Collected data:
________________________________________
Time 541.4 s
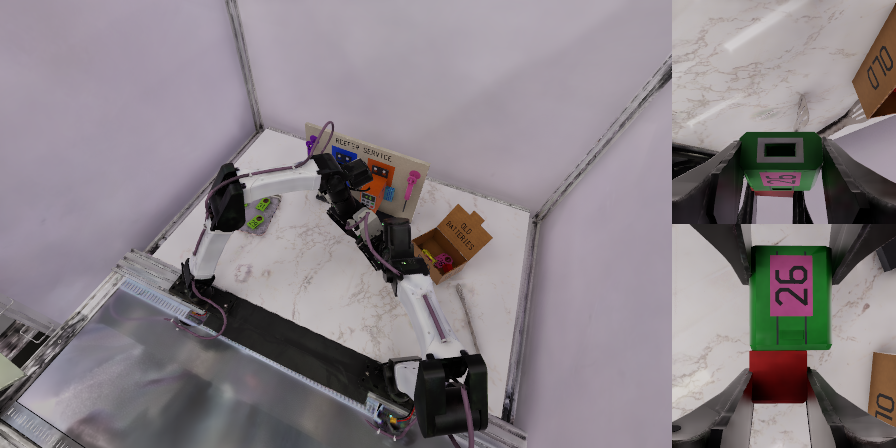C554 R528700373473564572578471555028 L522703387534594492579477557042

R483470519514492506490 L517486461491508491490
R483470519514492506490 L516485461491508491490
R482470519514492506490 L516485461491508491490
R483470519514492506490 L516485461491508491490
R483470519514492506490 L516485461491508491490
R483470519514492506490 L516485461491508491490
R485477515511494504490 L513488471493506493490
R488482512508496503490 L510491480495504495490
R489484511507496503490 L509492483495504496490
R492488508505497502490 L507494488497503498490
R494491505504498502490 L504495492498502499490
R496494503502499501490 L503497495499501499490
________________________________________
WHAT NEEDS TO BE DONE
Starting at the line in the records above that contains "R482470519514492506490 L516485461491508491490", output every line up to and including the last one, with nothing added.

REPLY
R482470519514492506490 L516485461491508491490
R483470519514492506490 L516485461491508491490
R483470519514492506490 L516485461491508491490
R483470519514492506490 L516485461491508491490
R485477515511494504490 L513488471493506493490
R488482512508496503490 L510491480495504495490
R489484511507496503490 L509492483495504496490
R492488508505497502490 L507494488497503498490
R494491505504498502490 L504495492498502499490
R496494503502499501490 L503497495499501499490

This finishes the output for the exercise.